Panelists: Rintu Thomas and Sushmit Ghosh (Writing with Fire), Gema Juárez Allen (The Castle, Theater of War), and Emily Mkrtichian (There Was, There Was Not)


Biographies (submitted by the speakers):


Zara Meerza is an Emmy award-winning British-Indian filmmaker and writer. A staff writer for season two of acclaimed HBO series INDUSTRY, she’s worked on projects across documentary and narrative for HBO, Vice, Sky, the BBC, First Look Media, Conde Nast and Warp Films. Zara has also served as Director of Film Acquisitions at Vice News, and has an extensive background in the music and journalism industries.


Rintu Thomas is an Academy Award nominated, Peabody Award winning Indian filmmaker, whose decade-long body of work sits at the intersection of storytelling as both an art and a conversation. Her recent double Sundance winning, IDA, PGA, Grierson-nominated feature documentary 'Writing With Fire' (2021), described by the Washington Post as 'The most inspiring journalism movie — maybe ever', was India's first feature documentary to be nominated for an Academy Award. Rintu is a co-founder of Black Ticket Films, an award-winning production company invested in the power of storytelling. Rintu’s award winning shorts include ‘Dilli’ (2010) and ‘Timbaktu’ (2012). She is a recipient of India’s National Award, along with being an IDA ‘Courage Under Fire’ Awardee, IDA Logan Elevate Grantee, Sundance Fellow, Skoll Stories of Change Fellow and South Asia Fellow with the Japan Foundation. Rintu lives between New Delhi and a quaint mountain-town in North India.


Sushmit Ghosh is an Academy Award nominated, Peabody Award winning filmmaker and co-founder of Black Ticket Films, a production company invested in the power of storytelling. An IDA Courage Under Fire Honoree, Sushmit's films are recognised for their rigour of immersive, emotionally powerful storytelling. His feature documentary, WRITING WITH FIRE (2021) is India's first feature documentary to be nominated for an Oscar. WRITING WITH FIRE has played at over 200 festivals, won 40 awards and earned Grierson, IDA, PGA, Cinema Eye Honors nominations. Sushmit is also a mentor for labs and fellowships that focus on artists from underrepresented communities, supporting new narratives and storytellers. He is a member of the Academy of Motion Picture Arts and Sciences. In his spare time, you’ll find him motorcycling and hiking through the Himalayas.

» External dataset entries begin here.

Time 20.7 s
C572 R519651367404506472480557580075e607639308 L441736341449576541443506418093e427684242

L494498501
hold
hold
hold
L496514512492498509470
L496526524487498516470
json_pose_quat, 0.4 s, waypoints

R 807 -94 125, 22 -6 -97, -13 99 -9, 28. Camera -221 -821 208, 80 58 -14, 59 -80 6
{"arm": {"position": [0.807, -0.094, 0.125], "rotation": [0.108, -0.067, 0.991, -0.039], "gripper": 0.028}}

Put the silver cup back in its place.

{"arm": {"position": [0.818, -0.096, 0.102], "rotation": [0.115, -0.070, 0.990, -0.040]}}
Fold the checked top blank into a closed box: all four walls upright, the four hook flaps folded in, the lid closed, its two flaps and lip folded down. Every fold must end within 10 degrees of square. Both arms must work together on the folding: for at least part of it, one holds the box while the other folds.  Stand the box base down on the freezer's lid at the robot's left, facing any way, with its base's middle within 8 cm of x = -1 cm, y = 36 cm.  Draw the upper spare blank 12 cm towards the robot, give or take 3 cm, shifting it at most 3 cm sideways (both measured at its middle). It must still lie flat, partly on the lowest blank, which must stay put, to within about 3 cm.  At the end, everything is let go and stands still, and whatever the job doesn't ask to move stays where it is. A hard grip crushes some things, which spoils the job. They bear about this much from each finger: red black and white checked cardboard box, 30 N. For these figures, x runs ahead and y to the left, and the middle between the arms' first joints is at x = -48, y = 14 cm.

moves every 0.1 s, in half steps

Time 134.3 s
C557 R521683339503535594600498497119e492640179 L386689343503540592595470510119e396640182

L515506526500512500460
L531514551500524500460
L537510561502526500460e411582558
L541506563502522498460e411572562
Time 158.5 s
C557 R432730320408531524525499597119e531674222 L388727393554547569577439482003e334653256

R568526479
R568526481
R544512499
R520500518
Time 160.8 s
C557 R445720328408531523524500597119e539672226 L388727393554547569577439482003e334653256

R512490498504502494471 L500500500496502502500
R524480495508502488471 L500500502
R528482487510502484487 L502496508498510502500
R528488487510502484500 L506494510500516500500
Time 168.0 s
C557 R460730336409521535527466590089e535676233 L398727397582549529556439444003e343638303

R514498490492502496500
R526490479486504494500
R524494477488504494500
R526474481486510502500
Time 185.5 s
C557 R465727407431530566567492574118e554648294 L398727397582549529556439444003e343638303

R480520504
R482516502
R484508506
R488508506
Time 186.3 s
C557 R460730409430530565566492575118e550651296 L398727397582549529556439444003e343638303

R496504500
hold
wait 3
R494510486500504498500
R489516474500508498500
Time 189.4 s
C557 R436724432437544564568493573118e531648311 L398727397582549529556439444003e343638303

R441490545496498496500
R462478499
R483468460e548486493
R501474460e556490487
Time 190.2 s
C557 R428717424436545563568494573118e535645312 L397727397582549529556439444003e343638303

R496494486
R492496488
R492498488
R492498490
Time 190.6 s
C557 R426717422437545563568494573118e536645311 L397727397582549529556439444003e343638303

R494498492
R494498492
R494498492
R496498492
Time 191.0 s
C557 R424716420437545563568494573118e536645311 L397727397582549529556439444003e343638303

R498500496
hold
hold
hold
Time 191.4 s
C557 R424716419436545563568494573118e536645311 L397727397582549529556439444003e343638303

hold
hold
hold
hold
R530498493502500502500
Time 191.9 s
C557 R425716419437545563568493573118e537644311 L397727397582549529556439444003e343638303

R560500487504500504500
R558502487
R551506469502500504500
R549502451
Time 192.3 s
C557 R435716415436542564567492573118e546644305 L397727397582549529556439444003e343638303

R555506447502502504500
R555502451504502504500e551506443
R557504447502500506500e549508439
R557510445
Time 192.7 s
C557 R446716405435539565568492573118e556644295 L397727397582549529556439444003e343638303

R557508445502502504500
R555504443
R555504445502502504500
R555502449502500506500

Gema Juárez Allen (Argentina, 1974) is a film producer based in Buenos Aires, Argentina where she runs her own company GEMA FILMS. Gema focuses on arthouse films and documentaries. She has produced over 30 feature length films—most of them international coproductions—that have been programmed and awarded at the most important film festivals of the world. Gema has been tutoring in several training initiatives such as IDFA Project Space, Eave Puentes, Campus Latino, and most recently she became a group leader at Eurodoc. She’s part of the EAVE and Eurodoc professional networks and a Sundance Documentary Fellow since 2006. She is a member of the AMPAS Documentary Branch.


Emily Mkrtichian is a filmmaker and interdisciplinary collaborator whose artistic practice reflects their upbringing in a displaced, diasporic family, and centers the decolonized narratives of women from the SWANA region and the healing power of relational, ethical, collaborative storytelling. Her films include the sci-fi short Transmission, which premiered at BFI FLARE Film Festival, the short documentary Motherland, which premiered at the Full Frame Film Festival and won Best Short Documentary at the Copenhagen International Film Festival, and the upcoming feature documentary There Was, There Was Not, which has been supported by the Sundance Institute, IDA, Chicken & Egg Pictures and HotDocs.